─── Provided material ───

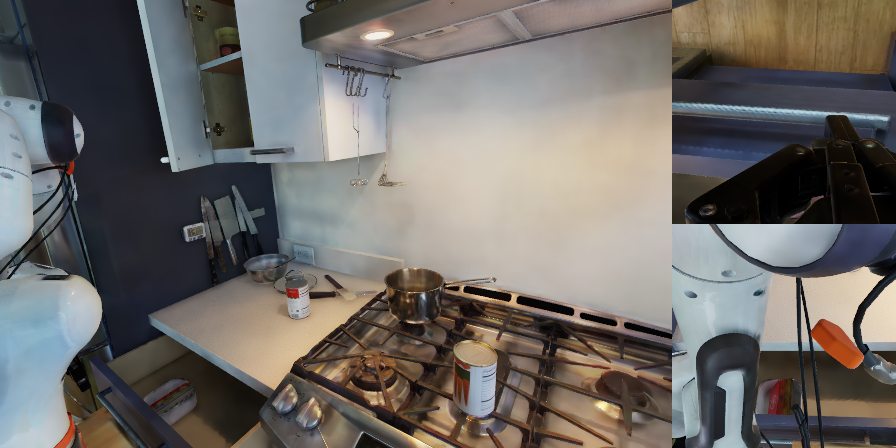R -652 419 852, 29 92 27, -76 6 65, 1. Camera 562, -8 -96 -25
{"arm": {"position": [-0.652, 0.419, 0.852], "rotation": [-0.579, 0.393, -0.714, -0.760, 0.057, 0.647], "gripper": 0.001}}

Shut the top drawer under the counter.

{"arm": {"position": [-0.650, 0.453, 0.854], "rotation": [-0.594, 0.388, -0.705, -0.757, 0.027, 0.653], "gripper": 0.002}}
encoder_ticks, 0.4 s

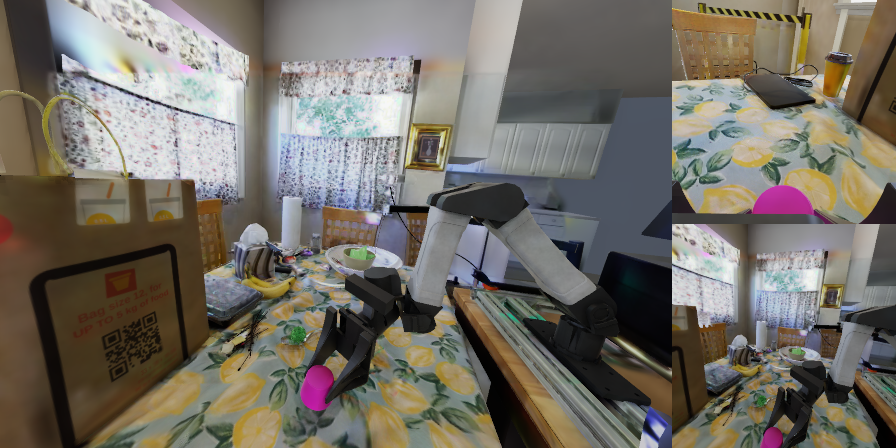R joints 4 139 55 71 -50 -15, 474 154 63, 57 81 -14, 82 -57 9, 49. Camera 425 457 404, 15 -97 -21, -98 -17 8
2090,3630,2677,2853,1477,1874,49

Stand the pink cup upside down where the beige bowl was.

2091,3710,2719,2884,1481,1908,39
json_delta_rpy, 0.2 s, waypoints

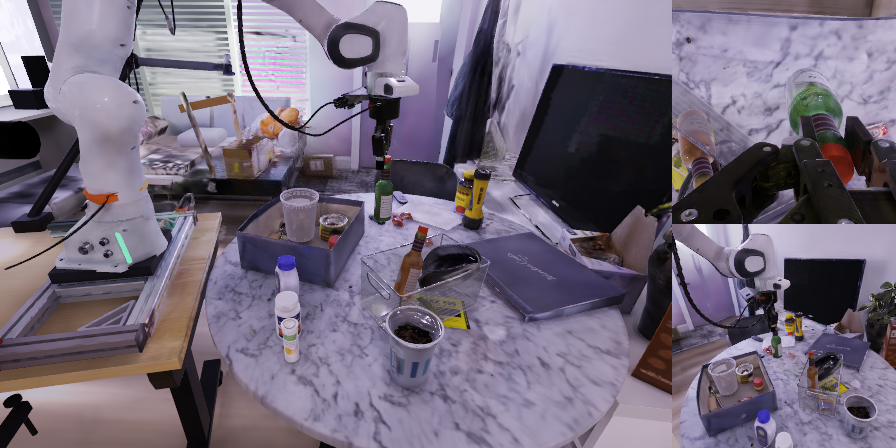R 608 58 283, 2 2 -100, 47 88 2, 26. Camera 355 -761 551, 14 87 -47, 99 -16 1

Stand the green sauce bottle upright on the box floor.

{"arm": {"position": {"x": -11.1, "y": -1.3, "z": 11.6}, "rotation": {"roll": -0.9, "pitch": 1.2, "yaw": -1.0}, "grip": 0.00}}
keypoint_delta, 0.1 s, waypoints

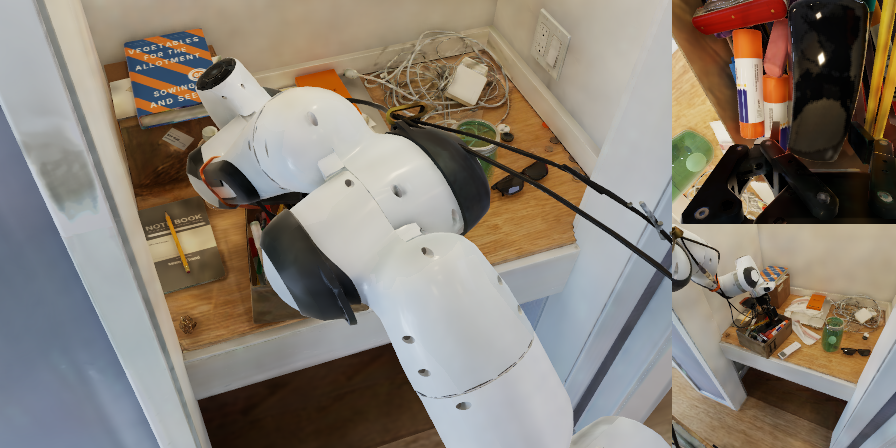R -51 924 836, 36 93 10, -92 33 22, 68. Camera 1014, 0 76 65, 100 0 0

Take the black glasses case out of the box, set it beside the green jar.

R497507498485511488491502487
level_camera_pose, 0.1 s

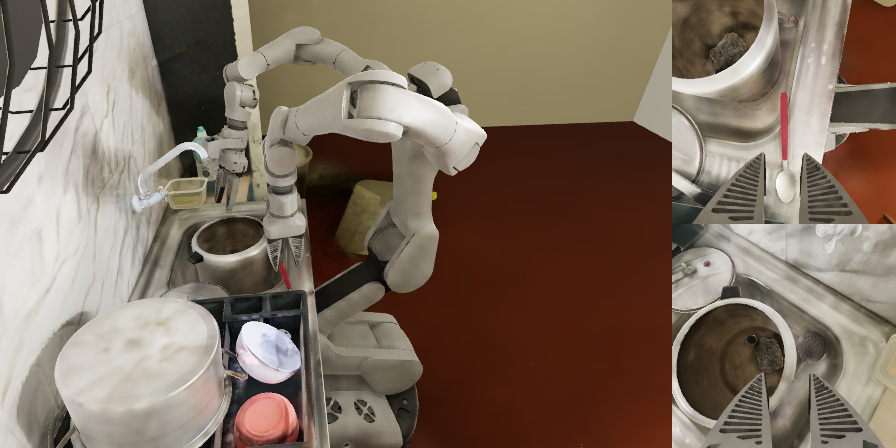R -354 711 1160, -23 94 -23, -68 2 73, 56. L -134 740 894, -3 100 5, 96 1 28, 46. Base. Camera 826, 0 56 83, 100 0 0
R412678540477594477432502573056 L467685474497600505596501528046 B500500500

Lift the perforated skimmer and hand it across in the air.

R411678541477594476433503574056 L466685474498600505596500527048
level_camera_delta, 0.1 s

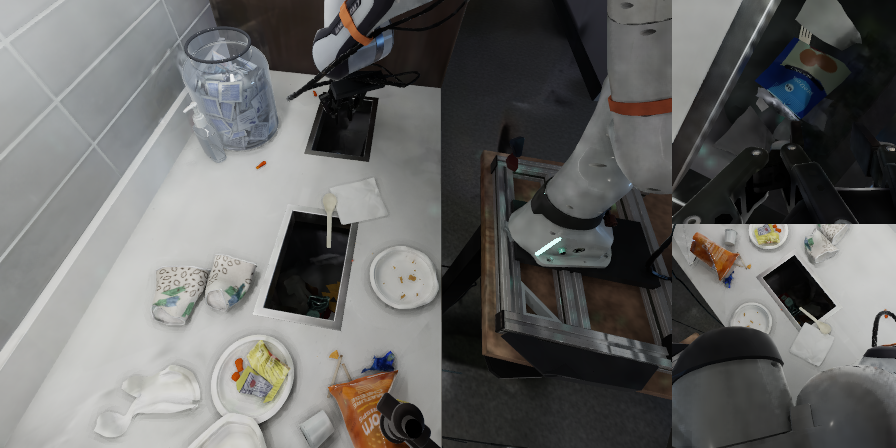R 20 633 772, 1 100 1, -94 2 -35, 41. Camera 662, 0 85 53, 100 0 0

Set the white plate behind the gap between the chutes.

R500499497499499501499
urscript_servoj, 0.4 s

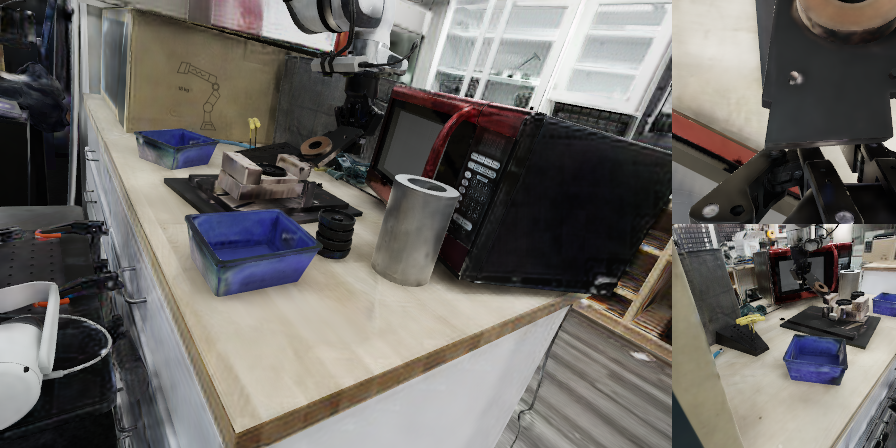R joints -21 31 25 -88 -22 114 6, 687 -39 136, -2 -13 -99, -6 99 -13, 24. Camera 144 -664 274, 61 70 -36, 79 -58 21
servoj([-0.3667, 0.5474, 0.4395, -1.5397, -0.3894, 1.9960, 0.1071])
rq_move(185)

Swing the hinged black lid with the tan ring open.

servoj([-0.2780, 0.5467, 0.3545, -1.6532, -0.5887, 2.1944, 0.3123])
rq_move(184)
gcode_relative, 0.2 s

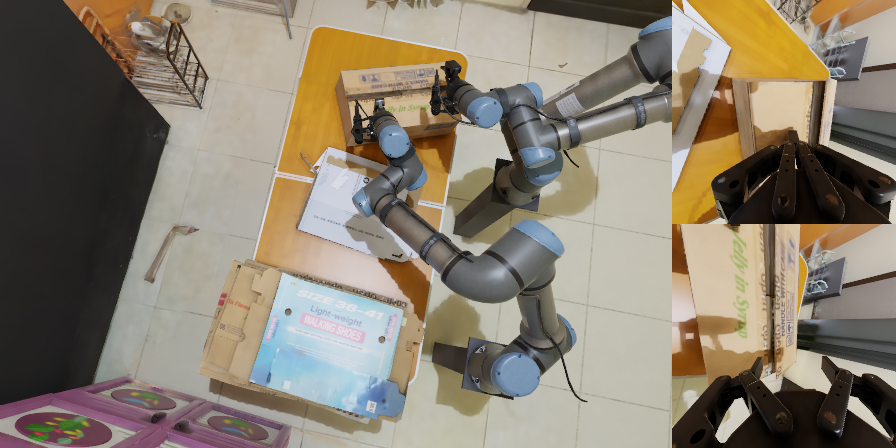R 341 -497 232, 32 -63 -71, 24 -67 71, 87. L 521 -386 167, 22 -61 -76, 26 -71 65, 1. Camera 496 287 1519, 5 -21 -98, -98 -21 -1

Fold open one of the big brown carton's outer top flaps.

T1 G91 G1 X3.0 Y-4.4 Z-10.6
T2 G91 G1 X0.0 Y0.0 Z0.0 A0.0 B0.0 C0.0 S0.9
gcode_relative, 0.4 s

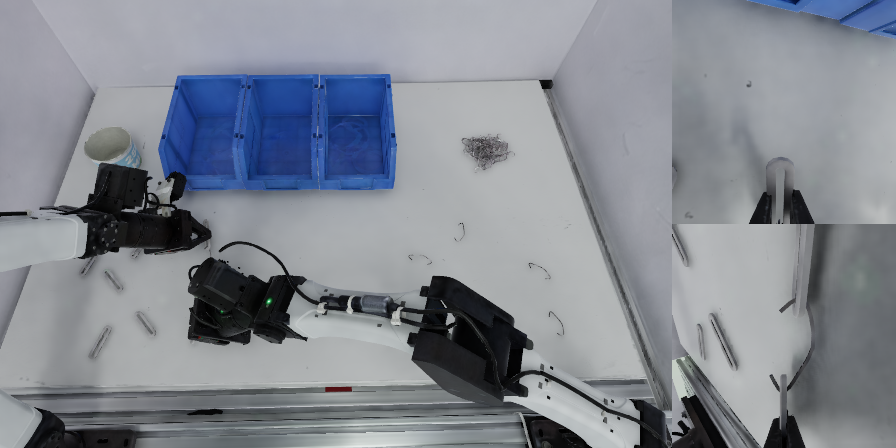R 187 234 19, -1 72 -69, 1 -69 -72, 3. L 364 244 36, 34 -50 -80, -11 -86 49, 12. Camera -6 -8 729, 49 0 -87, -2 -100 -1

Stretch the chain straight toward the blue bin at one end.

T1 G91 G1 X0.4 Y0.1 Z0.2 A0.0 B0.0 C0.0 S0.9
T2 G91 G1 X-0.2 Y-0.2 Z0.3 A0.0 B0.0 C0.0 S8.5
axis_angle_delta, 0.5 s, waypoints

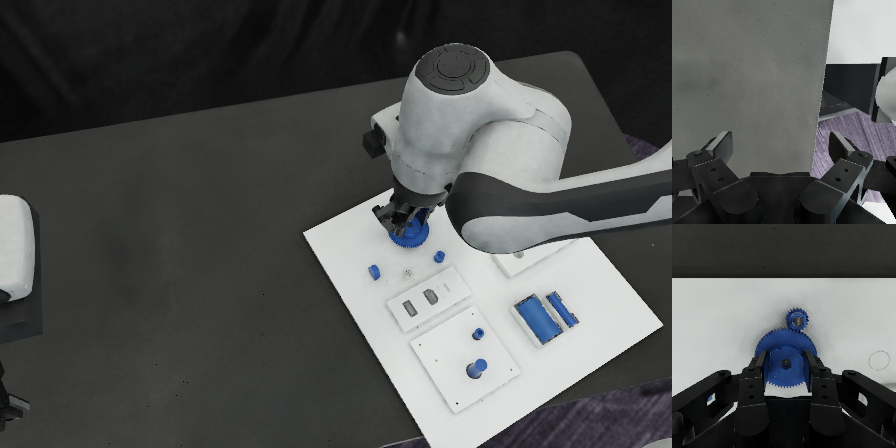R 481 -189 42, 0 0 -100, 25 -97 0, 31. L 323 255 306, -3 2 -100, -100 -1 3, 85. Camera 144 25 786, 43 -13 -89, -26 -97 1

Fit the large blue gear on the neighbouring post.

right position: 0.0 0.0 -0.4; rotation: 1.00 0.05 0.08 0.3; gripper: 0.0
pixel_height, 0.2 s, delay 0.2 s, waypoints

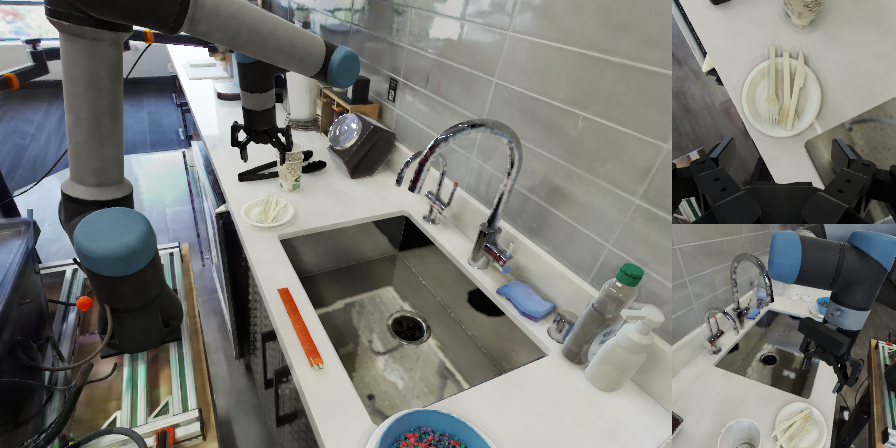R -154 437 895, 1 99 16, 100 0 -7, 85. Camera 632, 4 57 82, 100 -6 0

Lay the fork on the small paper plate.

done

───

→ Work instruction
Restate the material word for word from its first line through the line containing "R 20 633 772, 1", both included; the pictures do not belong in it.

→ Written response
R -652 419 852, 29 92 27, -76 6 65, 1. Camera 562, -8 -96 -25
{"arm": {"position": [-0.652, 0.419, 0.852], "rotation": [-0.579, 0.393, -0.714, -0.760, 0.057, 0.647], "gripper": 0.001}}

Shut the top drawer under the counter.

{"arm": {"position": [-0.650, 0.453, 0.854], "rotation": [-0.594, 0.388, -0.705, -0.757, 0.027, 0.653], "gripper": 0.002}}
encoder_ticks, 0.4 s

R joints 4 139 55 71 -50 -15, 474 154 63, 57 81 -14, 82 -57 9, 49. Camera 425 457 404, 15 -97 -21, -98 -17 8
2090,3630,2677,2853,1477,1874,49

Stand the pink cup upside down where the beige bowl was.

2091,3710,2719,2884,1481,1908,39
json_delta_rpy, 0.2 s, waypoints

R 608 58 283, 2 2 -100, 47 88 2, 26. Camera 355 -761 551, 14 87 -47, 99 -16 1

Stand the green sauce bottle upright on the box floor.

{"arm": {"position": {"x": -11.1, "y": -1.3, "z": 11.6}, "rotation": {"roll": -0.9, "pitch": 1.2, "yaw": -1.0}, "grip": 0.00}}
keypoint_delta, 0.1 s, waypoints

R -51 924 836, 36 93 10, -92 33 22, 68. Camera 1014, 0 76 65, 100 0 0

Take the black glasses case out of the box, set it beside the green jar.

R497507498485511488491502487
level_camera_pose, 0.1 s

R -354 711 1160, -23 94 -23, -68 2 73, 56. L -134 740 894, -3 100 5, 96 1 28, 46. Base. Camera 826, 0 56 83, 100 0 0
R412678540477594477432502573056 L467685474497600505596501528046 B500500500

Lift the perforated skimmer and hand it across in the air.

R411678541477594476433503574056 L466685474498600505596500527048
level_camera_delta, 0.1 s

R 20 633 772, 1 100 1, -94 2 -35, 41. Camera 662, 0 85 53, 100 0 0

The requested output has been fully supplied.